Advertisement
KÜRESEL PİYASALAR ABONE OL

Geçen yıl dolar ve euro karşısında değer kaybeden Türk Lirası, dış ticarette altın yılını yaşadı.

AA muhabirinin Türkiye İstatistik Kurumu (TÜİK) verilerinden derlediği bilgilere göre, Türkiye geçen yıl gerçekleştirdiği 403 milyar 519 milyon 111 bin dolarlık dış ticaretin yüzde 4,2'sini TL cinsinden gerçekleştirdi.

Türk Lirası'nın dış ticarette ödeme aracı olarak artan hızda kullanılması yıllar itibariyle incelendiğinde, son 12 yılda milyon dolardan milyar dolara ulaştı. Dış ticarette TL kullanımı 2002 yılında 512 milyon 615 bin dolar iken, 2013 yıl sonu itibariyle 6 milyar 753 milyon dolara çıktı.

Geçen yıl dış ticaretin yüzde 57,5'i ABD doları, yüzde 36,3'ü euro, yüzde 4,2'sini TL, yüzde 1,3'ü sterlin ve yüzde 0,7'si diğer ülke para birimleri kullanılarak gerçekleştirildi.
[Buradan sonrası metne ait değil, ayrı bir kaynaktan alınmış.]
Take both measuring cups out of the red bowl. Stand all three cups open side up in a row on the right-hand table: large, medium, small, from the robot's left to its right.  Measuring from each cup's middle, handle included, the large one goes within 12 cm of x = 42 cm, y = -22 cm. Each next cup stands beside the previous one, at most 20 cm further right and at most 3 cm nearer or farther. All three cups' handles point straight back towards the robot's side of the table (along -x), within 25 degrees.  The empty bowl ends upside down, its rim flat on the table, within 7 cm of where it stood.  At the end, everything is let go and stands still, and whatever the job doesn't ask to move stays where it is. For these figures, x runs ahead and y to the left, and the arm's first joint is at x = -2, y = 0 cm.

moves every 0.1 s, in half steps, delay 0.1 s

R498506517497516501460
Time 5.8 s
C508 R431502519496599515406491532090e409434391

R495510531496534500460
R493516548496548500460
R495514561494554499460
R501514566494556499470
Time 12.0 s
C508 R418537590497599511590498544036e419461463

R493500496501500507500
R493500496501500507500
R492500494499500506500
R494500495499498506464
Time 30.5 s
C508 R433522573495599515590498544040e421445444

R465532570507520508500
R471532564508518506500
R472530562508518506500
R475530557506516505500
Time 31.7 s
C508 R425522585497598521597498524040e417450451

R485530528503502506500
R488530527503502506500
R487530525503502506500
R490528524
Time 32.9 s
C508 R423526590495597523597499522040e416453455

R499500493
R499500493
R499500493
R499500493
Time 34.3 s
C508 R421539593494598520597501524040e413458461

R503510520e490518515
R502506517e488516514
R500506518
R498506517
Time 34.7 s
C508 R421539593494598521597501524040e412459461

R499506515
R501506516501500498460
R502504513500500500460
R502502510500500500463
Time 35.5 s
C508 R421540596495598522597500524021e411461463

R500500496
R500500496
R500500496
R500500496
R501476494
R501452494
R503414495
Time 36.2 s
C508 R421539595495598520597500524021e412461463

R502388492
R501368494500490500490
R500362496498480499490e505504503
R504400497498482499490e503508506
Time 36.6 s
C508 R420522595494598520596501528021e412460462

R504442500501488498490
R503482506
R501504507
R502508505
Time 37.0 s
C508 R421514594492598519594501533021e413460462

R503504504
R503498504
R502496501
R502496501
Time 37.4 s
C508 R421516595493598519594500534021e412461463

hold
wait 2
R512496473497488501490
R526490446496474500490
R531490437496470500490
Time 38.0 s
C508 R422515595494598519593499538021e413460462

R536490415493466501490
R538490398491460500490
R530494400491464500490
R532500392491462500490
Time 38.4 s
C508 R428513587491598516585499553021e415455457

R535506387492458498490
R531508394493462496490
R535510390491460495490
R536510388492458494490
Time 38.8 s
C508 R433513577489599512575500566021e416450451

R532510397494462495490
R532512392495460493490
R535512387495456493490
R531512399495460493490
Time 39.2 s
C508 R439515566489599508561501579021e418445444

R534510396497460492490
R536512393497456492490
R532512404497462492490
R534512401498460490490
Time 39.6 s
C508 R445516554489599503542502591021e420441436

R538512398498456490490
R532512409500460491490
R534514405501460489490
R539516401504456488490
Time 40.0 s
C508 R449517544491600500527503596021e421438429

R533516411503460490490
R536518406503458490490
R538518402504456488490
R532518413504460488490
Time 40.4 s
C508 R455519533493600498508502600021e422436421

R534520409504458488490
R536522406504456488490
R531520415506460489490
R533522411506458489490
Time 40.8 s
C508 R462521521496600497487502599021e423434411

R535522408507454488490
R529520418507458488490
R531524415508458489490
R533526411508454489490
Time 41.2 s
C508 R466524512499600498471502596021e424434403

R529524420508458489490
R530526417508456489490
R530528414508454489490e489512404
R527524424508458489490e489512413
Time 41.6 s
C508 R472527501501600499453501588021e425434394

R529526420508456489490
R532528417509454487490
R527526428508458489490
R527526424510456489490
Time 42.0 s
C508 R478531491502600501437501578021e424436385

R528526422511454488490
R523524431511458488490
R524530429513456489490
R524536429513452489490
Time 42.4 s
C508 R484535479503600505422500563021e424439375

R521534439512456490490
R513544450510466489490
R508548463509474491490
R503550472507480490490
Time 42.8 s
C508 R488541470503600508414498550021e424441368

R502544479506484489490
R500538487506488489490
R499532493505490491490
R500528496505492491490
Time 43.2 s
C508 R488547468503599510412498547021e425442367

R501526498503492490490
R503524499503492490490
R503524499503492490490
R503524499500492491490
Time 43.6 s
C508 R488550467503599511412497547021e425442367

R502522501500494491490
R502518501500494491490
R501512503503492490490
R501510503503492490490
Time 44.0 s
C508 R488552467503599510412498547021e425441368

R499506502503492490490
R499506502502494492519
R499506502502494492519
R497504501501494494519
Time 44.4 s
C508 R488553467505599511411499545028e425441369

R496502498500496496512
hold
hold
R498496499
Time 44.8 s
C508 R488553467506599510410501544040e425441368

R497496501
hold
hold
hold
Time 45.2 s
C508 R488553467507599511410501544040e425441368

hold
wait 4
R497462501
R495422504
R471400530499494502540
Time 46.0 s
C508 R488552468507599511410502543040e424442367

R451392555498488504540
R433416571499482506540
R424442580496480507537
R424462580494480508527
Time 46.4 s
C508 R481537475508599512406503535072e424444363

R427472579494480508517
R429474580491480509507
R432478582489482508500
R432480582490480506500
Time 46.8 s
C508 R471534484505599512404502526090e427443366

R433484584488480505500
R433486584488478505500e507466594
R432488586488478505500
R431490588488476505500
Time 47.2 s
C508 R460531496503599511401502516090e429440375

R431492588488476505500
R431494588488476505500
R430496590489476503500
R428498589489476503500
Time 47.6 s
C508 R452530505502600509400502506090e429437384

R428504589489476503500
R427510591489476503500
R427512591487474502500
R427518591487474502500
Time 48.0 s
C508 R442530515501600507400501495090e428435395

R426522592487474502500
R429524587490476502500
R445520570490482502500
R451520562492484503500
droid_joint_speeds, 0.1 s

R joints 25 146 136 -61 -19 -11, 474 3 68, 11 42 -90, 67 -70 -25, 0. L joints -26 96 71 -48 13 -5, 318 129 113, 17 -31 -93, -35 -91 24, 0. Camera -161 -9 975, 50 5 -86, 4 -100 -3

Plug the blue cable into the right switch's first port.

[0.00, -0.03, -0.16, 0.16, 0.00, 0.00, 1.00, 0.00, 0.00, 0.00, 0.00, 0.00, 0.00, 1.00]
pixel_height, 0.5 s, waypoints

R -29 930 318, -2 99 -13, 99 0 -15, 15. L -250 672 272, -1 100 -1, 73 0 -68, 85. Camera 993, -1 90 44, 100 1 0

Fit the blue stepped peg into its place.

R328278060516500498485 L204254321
Analistler, Türkiye'nin son yıllarda oluşturduğu güven ve istikrar ortamının, Türk Lirası'nın uluslararası arenada kullanılabilirliğini artırdığını belirtiyor.

Geçen yıl Türkiye'nin dış ticaretinde yapılan her 100 dolarlık ticaretin 4 dolarının TL cinsinden yapılmasının yerel paranın dış ticaretteki payını artacağına işaret ettiğini ifade eden analistler, özellikle son dönemde imzalanan ikili anlaşmaların bunu hızlandıracağını öngörüyor.

2013 yılında Türkiye'nin gerçekleştirdiği 251,7 milyar dolarlık ithalatın 11 milyar 395 milyon dolarlık kısmı TL cinsinden yapılırken, 2012 yılına göre yüzde 20,2 oranında artış gözlendi. 2006 yılında ithalatın 1,1 milyarlık kısmı (yüzde 0,76) yerel para karşılığında yapılırken, her yıl ortalama yüzde 40'lık artışla 11,4 milyar dolara (yüzde 4,53) yükseldi.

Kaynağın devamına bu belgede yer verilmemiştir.